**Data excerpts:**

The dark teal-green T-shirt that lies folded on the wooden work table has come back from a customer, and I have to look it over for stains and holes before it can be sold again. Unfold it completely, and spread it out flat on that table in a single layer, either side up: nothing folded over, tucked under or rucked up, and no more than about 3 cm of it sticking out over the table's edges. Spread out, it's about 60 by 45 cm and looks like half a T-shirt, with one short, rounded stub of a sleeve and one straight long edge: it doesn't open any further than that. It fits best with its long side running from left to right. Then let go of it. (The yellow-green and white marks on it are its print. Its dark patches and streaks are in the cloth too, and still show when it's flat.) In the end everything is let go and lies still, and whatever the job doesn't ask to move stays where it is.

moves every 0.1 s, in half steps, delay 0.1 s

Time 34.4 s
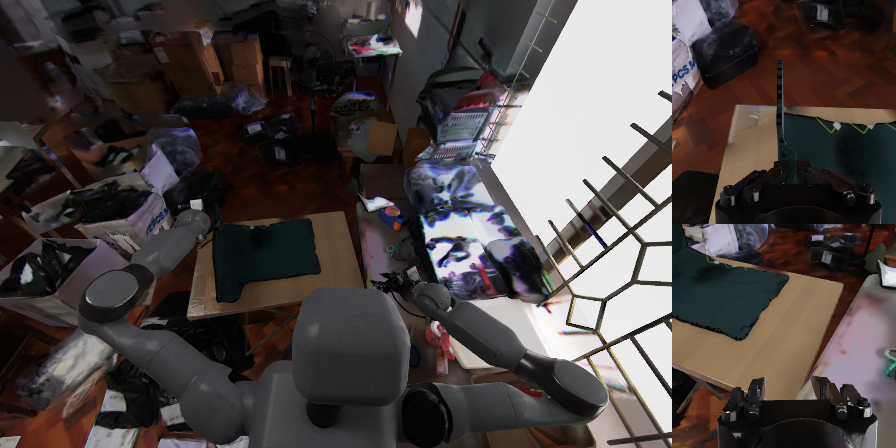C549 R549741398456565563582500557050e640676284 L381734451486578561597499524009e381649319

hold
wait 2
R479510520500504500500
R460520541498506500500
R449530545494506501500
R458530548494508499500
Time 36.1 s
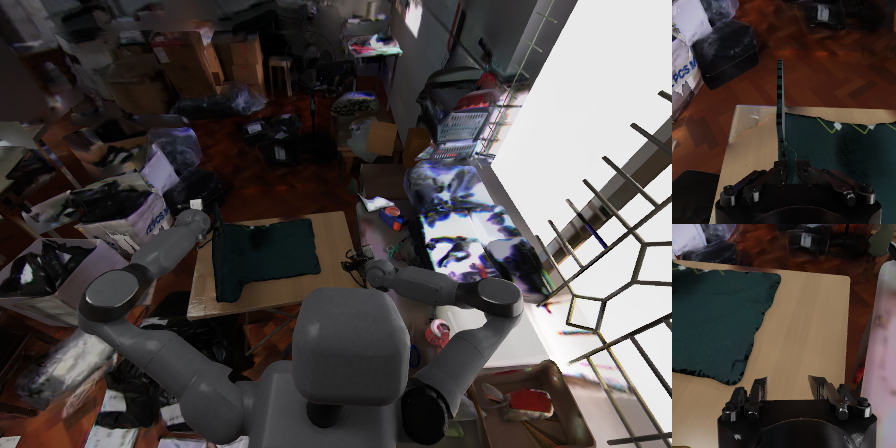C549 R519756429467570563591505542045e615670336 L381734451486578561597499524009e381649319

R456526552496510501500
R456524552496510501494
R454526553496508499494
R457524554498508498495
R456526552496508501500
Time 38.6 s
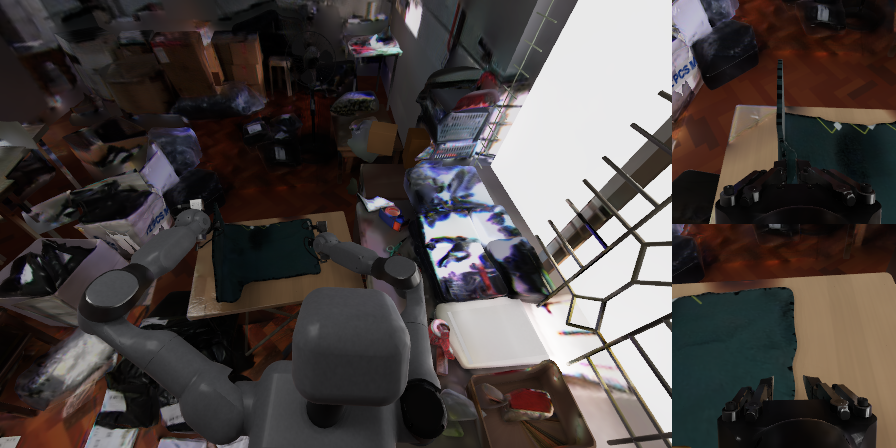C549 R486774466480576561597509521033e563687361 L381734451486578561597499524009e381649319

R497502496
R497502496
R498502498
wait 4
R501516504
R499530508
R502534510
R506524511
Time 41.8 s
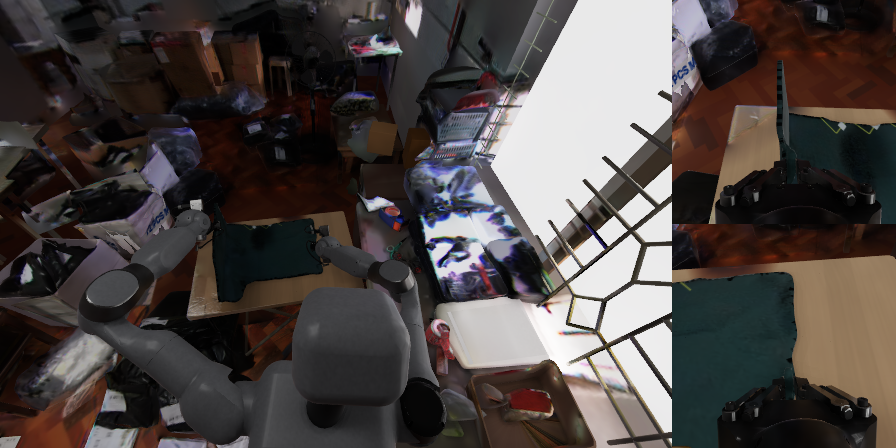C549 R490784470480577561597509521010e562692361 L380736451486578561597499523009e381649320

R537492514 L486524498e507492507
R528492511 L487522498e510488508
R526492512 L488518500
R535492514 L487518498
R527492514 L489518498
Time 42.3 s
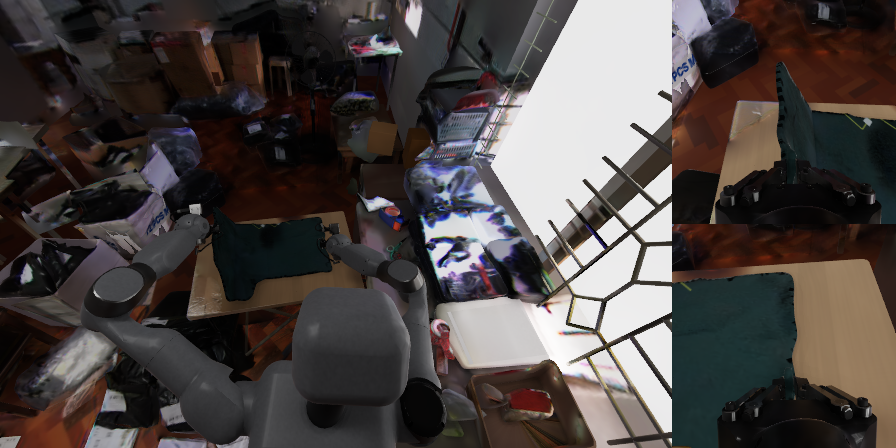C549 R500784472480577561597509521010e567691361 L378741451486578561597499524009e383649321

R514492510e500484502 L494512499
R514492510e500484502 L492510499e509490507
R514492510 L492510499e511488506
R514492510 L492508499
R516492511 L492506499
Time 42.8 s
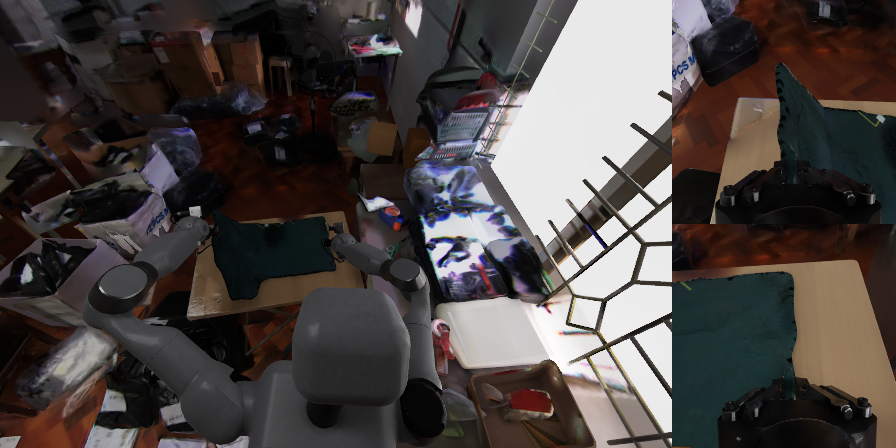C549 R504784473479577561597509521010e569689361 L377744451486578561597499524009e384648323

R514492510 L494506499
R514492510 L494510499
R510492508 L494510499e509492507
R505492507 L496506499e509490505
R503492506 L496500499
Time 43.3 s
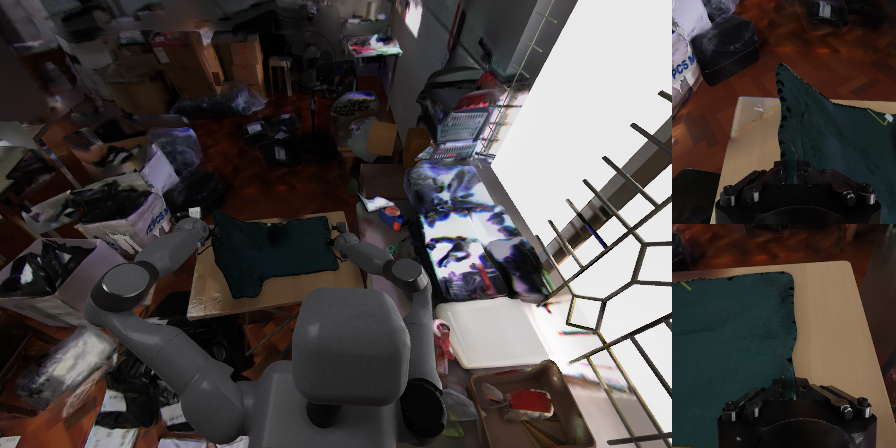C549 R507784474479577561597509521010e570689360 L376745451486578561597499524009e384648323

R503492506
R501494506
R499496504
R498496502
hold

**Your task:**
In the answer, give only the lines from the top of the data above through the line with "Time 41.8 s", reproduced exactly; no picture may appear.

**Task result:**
The dark teal-green T-shirt that lies folded on the wooden work table has come back from a customer, and I have to look it over for stains and holes before it can be sold again. Unfold it completely, and spread it out flat on that table in a single layer, either side up: nothing folded over, tucked under or rucked up, and no more than about 3 cm of it sticking out over the table's edges. Spread out, it's about 60 by 45 cm and looks like half a T-shirt, with one short, rounded stub of a sleeve and one straight long edge: it doesn't open any further than that. It fits best with its long side running from left to right. Then let go of it. (The yellow-green and white marks on it are its print. Its dark patches and streaks are in the cloth too, and still show when it's flat.) In the end everything is let go and lies still, and whatever the job doesn't ask to move stays where it is.

moves every 0.1 s, in half steps, delay 0.1 s

Time 34.4 s
C549 R549741398456565563582500557050e640676284 L381734451486578561597499524009e381649319

hold
wait 2
R479510520500504500500
R460520541498506500500
R449530545494506501500
R458530548494508499500
Time 36.1 s
C549 R519756429467570563591505542045e615670336 L381734451486578561597499524009e381649319

R456526552496510501500
R456524552496510501494
R454526553496508499494
R457524554498508498495
R456526552496508501500
Time 38.6 s
C549 R486774466480576561597509521033e563687361 L381734451486578561597499524009e381649319

R497502496
R497502496
R498502498
wait 4
R501516504
R499530508
R502534510
R506524511
Time 41.8 s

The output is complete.